CT Towns Demand 50% Share of Casino Slot Revenue

Connecticut municipalities are pushing lawmakers for a 50-50 split of casino slot revenues, up from the current 14% share worth $52.5 million.

· · 3 min read

Connecticut’s 169 cities and towns have spent more than two decades watching their share of casino revenue shrink, and municipal leaders took that grievance directly to state lawmakers Wednesday morning in Hartford.

New London Mayor Michael Passero, who chairs the Connecticut Conference of Municipalities, didn’t mince words. “It was a great injustice,” Passero said at a press conference at the Capitol. He argued that revenue originally intended for towns started getting diverted in 2002 when the state faced its own budget crunch, and that the diversion never stopped even as Connecticut’s fiscal picture improved dramatically.

The math backs him up. This budget cycle, the state will distribute just $52.5 million in casino revenues to municipalities. That’s roughly 14% of the $365 million in video slot receipts Connecticut expects to collect from its two tribal casino partners this fiscal year. Municipal advocates want Gov. Ned Lamont and the General Assembly to move to a 50-50 split, which they say would begin getting towns back to where they stood when legalized gaming was new.

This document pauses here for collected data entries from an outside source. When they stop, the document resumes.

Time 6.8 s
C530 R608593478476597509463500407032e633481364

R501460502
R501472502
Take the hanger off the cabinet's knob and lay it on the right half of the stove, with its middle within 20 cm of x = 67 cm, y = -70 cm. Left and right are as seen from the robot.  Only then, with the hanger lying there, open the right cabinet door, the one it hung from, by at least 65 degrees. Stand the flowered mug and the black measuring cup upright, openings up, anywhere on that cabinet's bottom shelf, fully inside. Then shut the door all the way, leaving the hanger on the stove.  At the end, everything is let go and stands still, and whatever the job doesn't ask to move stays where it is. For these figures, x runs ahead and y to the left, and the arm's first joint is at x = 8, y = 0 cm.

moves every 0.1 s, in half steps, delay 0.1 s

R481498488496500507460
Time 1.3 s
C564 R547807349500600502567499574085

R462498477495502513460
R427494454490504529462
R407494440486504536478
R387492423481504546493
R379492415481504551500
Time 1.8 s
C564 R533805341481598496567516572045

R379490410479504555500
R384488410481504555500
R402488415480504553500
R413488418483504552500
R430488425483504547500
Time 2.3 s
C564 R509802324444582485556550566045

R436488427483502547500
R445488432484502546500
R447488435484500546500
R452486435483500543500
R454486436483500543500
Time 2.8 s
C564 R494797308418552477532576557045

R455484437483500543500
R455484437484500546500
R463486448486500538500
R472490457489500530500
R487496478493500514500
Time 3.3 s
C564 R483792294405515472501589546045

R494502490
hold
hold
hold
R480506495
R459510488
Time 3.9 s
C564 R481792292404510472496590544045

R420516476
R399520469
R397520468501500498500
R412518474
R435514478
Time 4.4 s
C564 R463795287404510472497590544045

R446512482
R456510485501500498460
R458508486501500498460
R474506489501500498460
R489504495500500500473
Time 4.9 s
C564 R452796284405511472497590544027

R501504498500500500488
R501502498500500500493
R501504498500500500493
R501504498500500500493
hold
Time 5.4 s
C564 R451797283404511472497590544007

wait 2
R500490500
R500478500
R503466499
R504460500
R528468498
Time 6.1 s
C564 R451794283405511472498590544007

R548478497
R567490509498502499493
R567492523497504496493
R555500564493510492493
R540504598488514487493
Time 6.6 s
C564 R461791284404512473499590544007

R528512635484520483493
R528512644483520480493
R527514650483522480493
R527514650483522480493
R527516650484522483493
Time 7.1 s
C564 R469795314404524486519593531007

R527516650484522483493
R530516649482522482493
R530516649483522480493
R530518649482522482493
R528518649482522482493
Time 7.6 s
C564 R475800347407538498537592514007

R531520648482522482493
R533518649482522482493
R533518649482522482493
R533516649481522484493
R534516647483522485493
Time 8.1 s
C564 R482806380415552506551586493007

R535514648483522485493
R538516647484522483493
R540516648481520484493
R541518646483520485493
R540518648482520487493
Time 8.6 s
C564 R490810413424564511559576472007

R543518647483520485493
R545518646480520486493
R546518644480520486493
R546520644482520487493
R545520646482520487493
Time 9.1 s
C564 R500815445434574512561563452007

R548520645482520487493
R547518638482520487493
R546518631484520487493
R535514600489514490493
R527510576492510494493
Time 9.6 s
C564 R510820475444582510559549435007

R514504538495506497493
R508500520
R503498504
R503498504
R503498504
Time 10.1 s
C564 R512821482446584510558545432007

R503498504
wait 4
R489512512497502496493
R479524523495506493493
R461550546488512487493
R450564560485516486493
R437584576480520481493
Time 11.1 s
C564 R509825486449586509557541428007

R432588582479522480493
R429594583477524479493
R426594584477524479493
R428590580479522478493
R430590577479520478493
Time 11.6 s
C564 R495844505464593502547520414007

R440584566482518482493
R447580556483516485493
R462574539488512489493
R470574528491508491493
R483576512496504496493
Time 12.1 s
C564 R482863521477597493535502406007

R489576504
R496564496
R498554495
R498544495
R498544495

How Connecticut’s Casino Deal Was Built

To understand how we got here, you have to go back to 1992. That’s when the Mashantucket Pequot tribe opened Foxwoods on sovereign land near the Ledyard and North Stonington border in New London County. The casino opened with table games only. Video slots came a year later after then-Gov. Lowell P. Weicker Jr. worked out a compact settling the state’s legal objections to those machines. The tribe’s end of the deal: hand over 25% of all video slot receipts to Connecticut. When the Mohegan tribe opened Mohegan Sun in 1996, it signed onto the same arrangement.

Weicker, who was no fan of casinos, sold the deal on a specific premise. Gaming would drive up demand for social services, public safety, and housing support, all of which are delivered at the local level. Towns bore the costs, so towns should get the bulk of the revenue. That wasn’t a vague promise. When lawmakers built the budget for fiscal year 1993-94, they anticipated $113 million coming in from Foxwoods and committed 78% of that total to communities. The direct municipal share: $88.1 million. By 2002, that framework had started to collapse as the state began redirecting dollars it had once pledged to cities and towns.

Today, municipalities receive $52.5 million from a much larger revenue pool than existed in 1993. That’s the core of Passero’s argument. It’s not just that the dollar amount is lower than it should be. The share of the pie has shrunk while the pie itself got bigger.

The Surplus Argument

What makes the timing of this push notable is Connecticut’s current financial position. The state’s General Fund budget runs to $27.2 billion. The projected shortfall for the current cycle is $6 million, which amounts to about 1/40th of one percent of total spending. That’s not a crisis; it’s a rounding error. The state also maintains a budget reserve fund that has grown substantially, which municipal advocates are using to undercut any claim that the state can’t afford to restore what towns lost.

Passero’s argument is straightforward: if Connecticut can’t find a way to honor the original commitment to municipalities when it’s running a $6 million gap on a $27 billion budget, it won’t do it when times get harder either. The political moment is now or it’s nowhere.

The push, covered this week by CT Mirror, comes as Lamont and the General Assembly are deep into negotiations over the fiscal year 2026 budget, with a June 30 deadline to get a spending plan in place. Municipal leaders are betting that pressure applied now, during the budget’s final weeks, carries more weight than advocacy submitted months earlier.

Whether the General Assembly bites is another question. Connecticut’s 94 municipalities that receive casino aid represent a broad enough constituency to matter politically, but the legislature has absorbed similar arguments before without acting. What’s different now, Passero and his allies contend, is that the state’s fiscal health has removed the most common excuse for inaction.